What happened

Shares of Nkarta (NKTX -6.48%) were down more than 34% as of 12:30 p.m. on Tuesday after the clinical-stage biotech announced disappointing trial results for an acute myeloid leukemia (AML) therapy.

So what

Nkarta focuses on engineering allogeneic, off-the-shelf natural killer (NK) cell therapies to treat cancer, as a way to improve the body's immune response to cancer cells.

On Tuesday, the company announced early-stage results for AML therapy NKX101. The company said that among the six patients with relapsed/refractory AML, four achieved a complete response, including just two with complete responses with measurable residual disease negativity. The low response isn't a surprise since that frequently has been a problem for AML therapies.

There was another concern coming out of the study. While the company said the therapy was generally well tolerated, there were cases where some limited CAR-T-like toxicities were observed. That may be a greater concern since CD33, the cancer protein that is the target in AML therapies, is also found in healthy cells.

Now what

Investors could have more reason to be concerned. On June 22, six executives sold a total of 4,033 shares of Nkarta, including CEO Paul Hastings, who sold 1,704. While company insiders often sell stock for various reasons, the timing of the sales, combined with the recent trial results, isn't ideal.
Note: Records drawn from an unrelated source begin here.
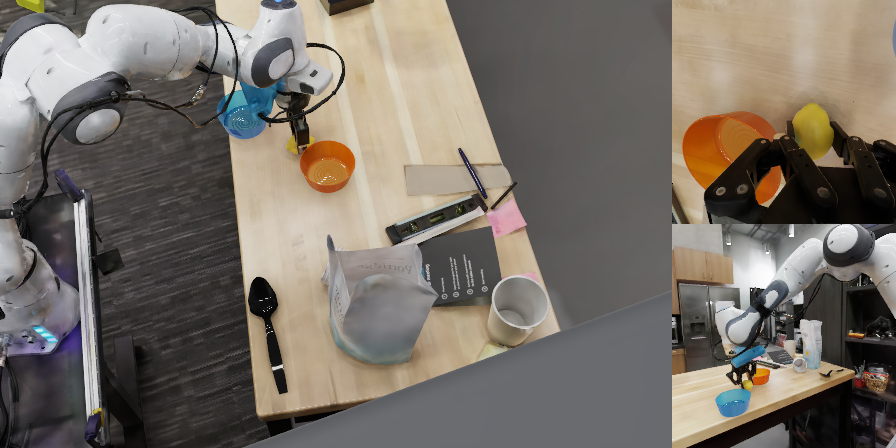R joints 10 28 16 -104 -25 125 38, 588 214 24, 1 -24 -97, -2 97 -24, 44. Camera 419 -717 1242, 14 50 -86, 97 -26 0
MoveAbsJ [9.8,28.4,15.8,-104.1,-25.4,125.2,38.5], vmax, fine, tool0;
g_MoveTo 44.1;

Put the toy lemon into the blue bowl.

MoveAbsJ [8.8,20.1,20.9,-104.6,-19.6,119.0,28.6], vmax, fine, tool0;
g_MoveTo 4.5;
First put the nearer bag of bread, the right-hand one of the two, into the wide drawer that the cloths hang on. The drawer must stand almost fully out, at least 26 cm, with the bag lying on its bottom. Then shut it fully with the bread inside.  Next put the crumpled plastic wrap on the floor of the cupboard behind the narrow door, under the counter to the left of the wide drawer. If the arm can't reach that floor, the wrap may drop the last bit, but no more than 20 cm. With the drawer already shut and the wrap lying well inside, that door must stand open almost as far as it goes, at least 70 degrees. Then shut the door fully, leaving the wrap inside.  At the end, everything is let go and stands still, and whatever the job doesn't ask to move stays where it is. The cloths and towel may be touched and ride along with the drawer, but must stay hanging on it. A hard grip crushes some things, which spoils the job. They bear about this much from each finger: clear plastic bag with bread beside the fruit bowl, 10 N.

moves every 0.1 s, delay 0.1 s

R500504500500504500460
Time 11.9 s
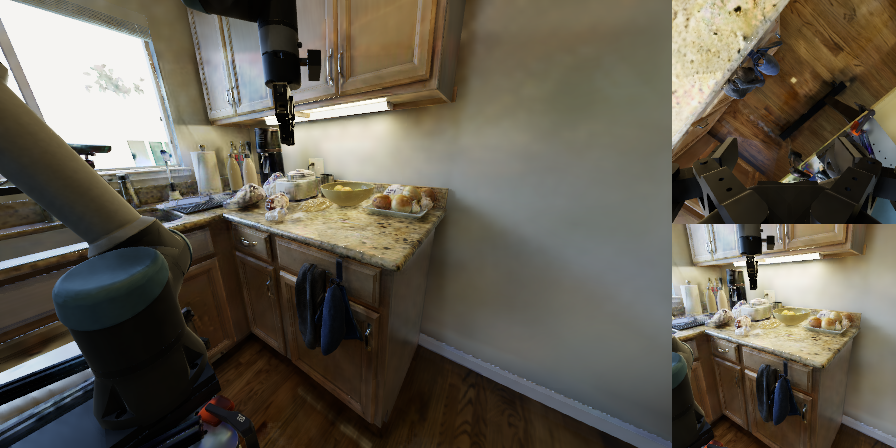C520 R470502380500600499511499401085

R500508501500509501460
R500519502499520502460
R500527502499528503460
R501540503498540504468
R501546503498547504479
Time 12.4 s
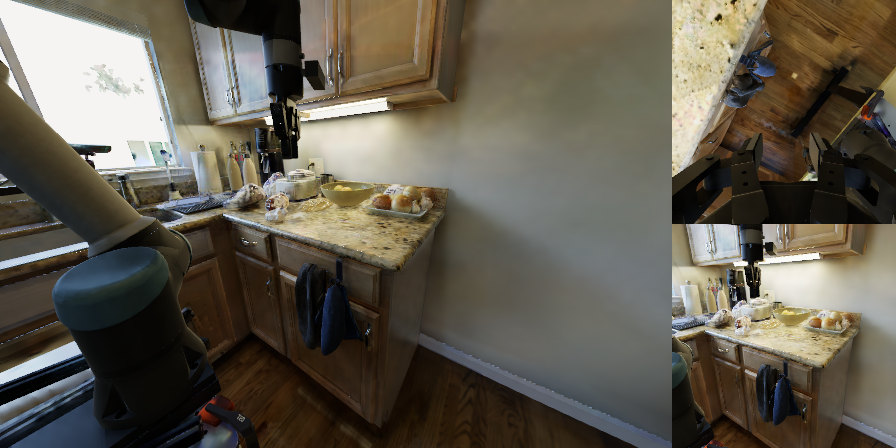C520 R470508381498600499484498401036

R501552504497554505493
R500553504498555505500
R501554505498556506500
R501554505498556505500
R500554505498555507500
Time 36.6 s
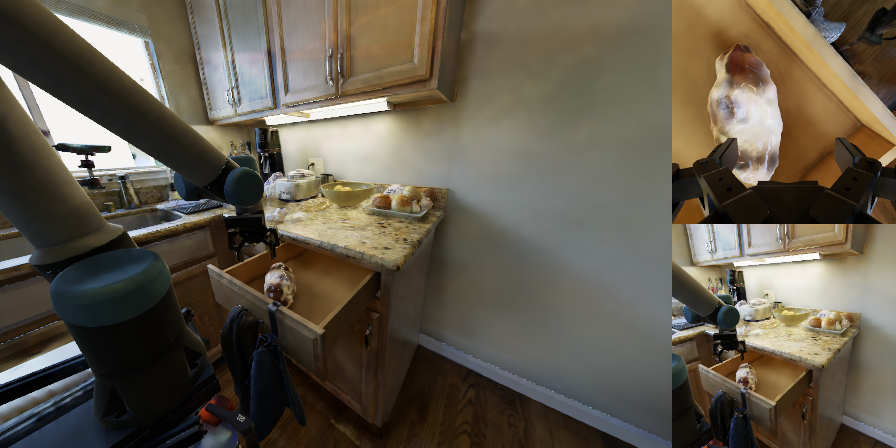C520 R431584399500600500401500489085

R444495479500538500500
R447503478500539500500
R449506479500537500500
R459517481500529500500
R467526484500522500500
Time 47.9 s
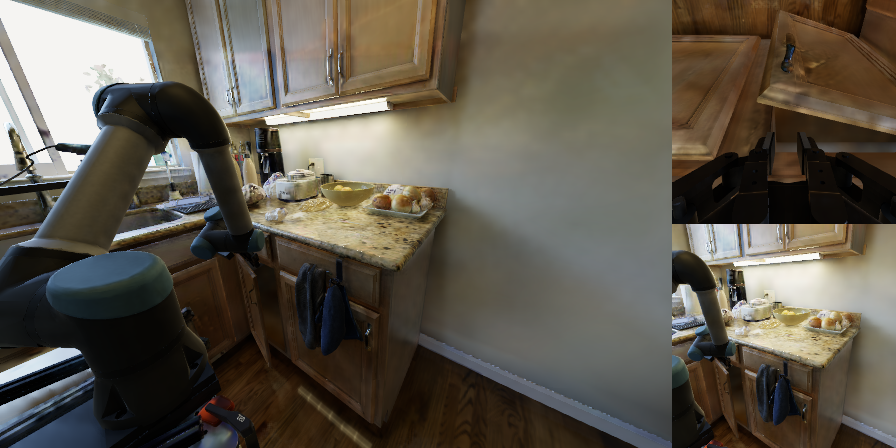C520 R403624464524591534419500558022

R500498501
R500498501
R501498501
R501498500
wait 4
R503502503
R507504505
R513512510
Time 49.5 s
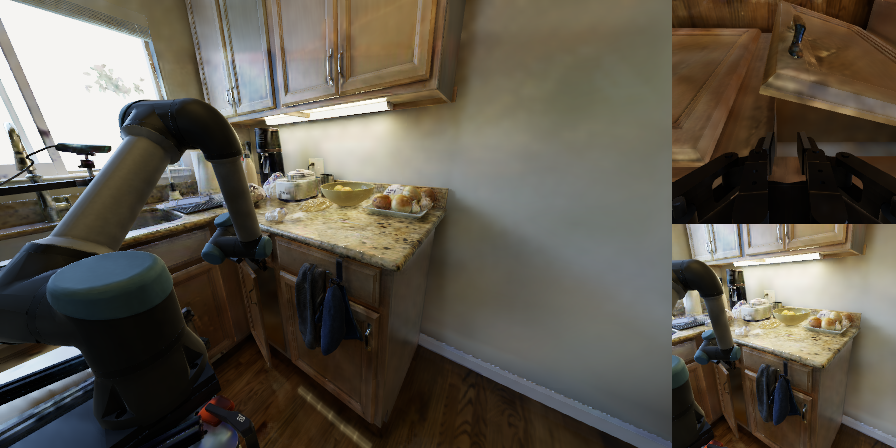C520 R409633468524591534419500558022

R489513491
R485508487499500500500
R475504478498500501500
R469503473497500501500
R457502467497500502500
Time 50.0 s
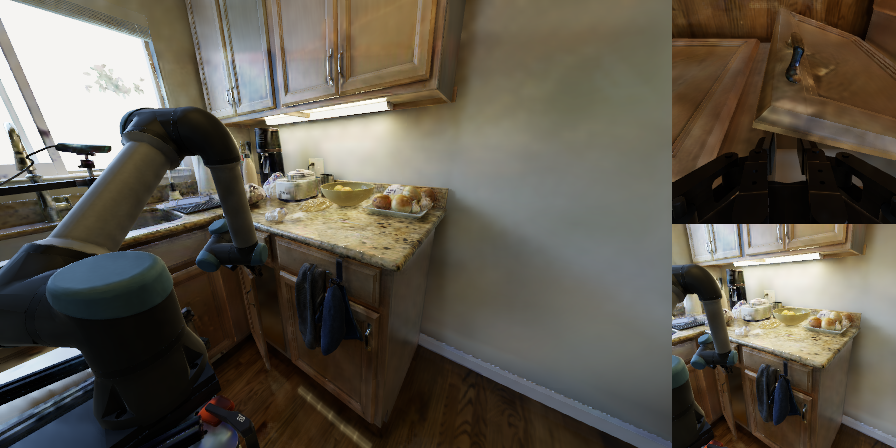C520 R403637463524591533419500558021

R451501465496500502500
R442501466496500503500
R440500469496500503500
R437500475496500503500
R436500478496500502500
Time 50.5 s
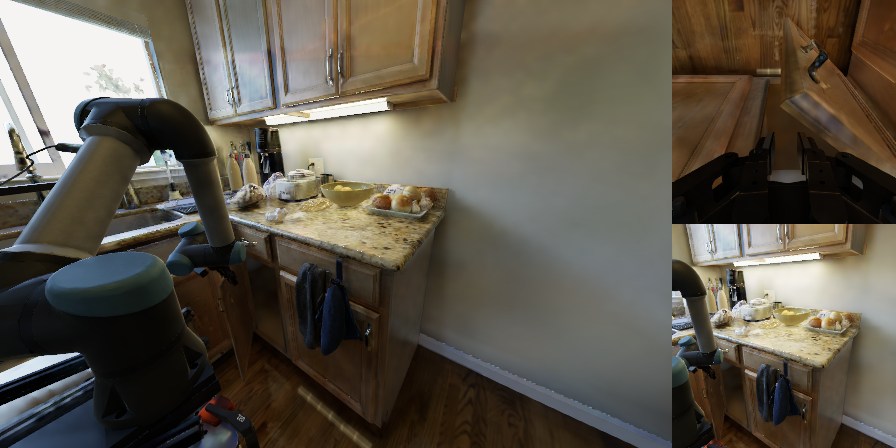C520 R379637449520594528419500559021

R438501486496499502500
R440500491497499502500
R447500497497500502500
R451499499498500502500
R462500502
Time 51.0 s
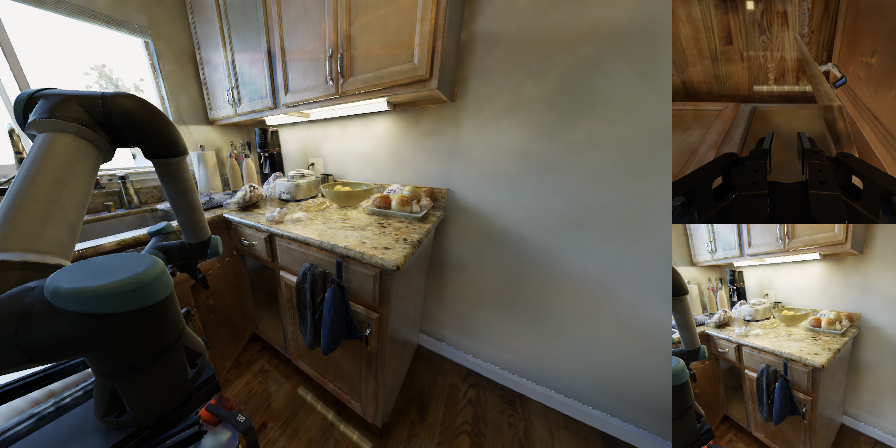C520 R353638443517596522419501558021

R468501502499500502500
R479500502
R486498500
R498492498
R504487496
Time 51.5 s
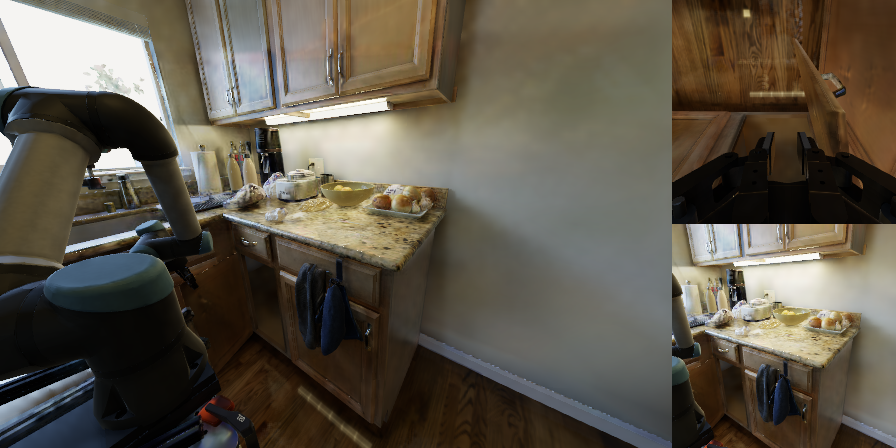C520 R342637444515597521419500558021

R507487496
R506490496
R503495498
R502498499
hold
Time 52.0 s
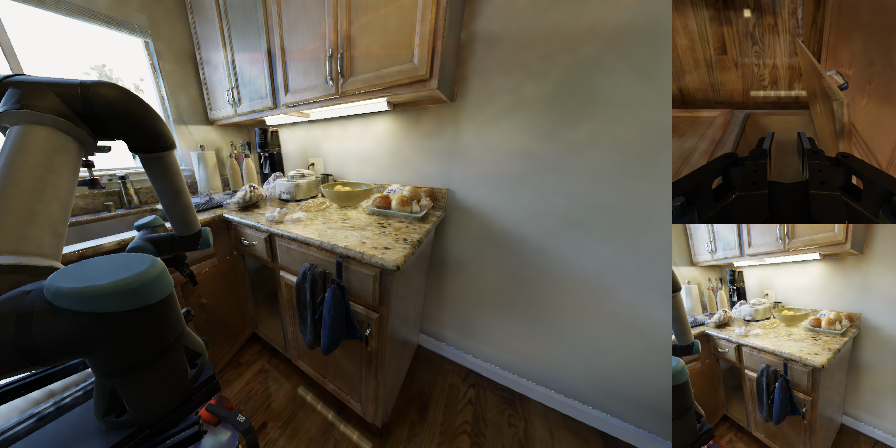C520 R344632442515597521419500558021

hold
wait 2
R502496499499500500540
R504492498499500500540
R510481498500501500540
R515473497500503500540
In the first quarter, the company said it had $332.1 million in cash, enough to fund operations into 2025. Fortunately, it has other possibilities in its pipeline. NKX101 is also being studied to treat liver cancer, and NKX019 is in early trials to treat B-cell malignancies, including relapsed/refractory non-Hodgkin lymphoma. The company also has two pre-clinical programs that it is partnering on with CRISPR Therapeutics.